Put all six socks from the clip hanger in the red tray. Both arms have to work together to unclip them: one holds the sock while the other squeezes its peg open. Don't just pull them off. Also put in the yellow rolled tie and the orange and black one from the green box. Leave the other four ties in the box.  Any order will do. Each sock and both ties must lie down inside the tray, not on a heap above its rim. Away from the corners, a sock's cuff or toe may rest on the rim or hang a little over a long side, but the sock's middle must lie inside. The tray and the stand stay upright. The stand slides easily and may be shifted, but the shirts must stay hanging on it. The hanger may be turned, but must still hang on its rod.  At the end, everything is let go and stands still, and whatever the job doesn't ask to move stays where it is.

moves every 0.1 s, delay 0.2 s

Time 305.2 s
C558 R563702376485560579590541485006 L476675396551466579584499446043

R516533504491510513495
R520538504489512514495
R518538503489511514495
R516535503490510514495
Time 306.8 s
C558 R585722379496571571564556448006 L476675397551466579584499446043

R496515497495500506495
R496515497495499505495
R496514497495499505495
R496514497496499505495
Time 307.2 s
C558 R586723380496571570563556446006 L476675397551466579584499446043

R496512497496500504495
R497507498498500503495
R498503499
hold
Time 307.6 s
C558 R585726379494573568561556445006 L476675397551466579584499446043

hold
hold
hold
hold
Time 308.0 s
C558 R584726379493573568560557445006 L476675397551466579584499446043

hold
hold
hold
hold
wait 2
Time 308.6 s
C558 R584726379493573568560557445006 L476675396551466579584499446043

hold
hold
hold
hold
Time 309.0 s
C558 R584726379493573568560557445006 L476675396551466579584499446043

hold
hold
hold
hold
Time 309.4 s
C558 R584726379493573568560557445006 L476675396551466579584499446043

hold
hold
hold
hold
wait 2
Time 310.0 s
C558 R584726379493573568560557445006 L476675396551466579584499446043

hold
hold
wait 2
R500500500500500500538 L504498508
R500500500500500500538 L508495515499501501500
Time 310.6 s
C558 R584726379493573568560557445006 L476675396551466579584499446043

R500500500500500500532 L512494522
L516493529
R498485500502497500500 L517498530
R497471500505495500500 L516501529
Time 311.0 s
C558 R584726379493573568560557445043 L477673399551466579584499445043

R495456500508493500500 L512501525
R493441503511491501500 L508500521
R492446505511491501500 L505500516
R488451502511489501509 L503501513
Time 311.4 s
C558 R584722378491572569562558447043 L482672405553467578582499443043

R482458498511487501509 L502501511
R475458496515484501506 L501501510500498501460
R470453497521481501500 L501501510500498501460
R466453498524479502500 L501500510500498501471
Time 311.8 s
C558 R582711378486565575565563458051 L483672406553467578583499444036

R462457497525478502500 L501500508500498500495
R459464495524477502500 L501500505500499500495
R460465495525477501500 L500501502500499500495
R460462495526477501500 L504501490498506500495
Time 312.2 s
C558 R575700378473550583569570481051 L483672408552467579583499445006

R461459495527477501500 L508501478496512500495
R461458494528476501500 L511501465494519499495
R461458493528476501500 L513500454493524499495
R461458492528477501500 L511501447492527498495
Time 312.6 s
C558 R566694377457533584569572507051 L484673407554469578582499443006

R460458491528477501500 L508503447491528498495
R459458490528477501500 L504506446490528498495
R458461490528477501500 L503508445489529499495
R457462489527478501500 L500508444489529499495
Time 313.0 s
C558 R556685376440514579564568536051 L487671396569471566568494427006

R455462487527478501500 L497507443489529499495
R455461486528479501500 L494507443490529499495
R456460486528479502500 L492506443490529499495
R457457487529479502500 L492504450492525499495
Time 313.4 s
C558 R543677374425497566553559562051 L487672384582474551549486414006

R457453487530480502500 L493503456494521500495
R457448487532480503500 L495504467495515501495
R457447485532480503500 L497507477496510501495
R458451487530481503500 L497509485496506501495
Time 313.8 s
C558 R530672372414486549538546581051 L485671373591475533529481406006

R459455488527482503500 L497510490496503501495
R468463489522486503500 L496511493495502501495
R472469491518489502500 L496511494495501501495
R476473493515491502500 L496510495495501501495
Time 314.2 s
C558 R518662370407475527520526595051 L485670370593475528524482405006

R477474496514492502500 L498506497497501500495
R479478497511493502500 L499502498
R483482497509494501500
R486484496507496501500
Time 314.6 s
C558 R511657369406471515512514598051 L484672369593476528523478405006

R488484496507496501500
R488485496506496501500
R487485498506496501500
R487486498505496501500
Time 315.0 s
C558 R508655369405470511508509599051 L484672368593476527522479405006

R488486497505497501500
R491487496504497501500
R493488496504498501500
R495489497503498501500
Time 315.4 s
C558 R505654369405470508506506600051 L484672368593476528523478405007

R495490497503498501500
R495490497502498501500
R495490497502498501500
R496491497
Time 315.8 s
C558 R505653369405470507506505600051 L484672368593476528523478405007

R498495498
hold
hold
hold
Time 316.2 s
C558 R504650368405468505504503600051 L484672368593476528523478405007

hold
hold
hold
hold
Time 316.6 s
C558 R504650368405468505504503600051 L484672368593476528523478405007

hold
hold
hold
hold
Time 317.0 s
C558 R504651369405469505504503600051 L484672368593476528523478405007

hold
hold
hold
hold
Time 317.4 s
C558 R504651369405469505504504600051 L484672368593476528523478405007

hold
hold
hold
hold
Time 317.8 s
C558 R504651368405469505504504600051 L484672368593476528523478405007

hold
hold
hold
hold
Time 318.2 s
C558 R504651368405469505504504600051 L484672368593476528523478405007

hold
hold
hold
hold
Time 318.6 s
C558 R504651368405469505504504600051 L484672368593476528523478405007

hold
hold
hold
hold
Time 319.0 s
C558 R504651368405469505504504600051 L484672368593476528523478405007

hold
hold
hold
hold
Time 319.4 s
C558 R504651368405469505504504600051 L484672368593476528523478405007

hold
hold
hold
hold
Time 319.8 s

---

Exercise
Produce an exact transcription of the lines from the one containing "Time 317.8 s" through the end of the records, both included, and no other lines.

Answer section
Time 317.8 s
C558 R504651368405469505504504600051 L484672368593476528523478405007

hold
hold
hold
hold
Time 318.2 s
C558 R504651368405469505504504600051 L484672368593476528523478405007

hold
hold
hold
hold
Time 318.6 s
C558 R504651368405469505504504600051 L484672368593476528523478405007

hold
hold
hold
hold
Time 319.0 s
C558 R504651368405469505504504600051 L484672368593476528523478405007

hold
hold
hold
hold
Time 319.4 s
C558 R504651368405469505504504600051 L484672368593476528523478405007

hold
hold
hold
hold
Time 319.8 s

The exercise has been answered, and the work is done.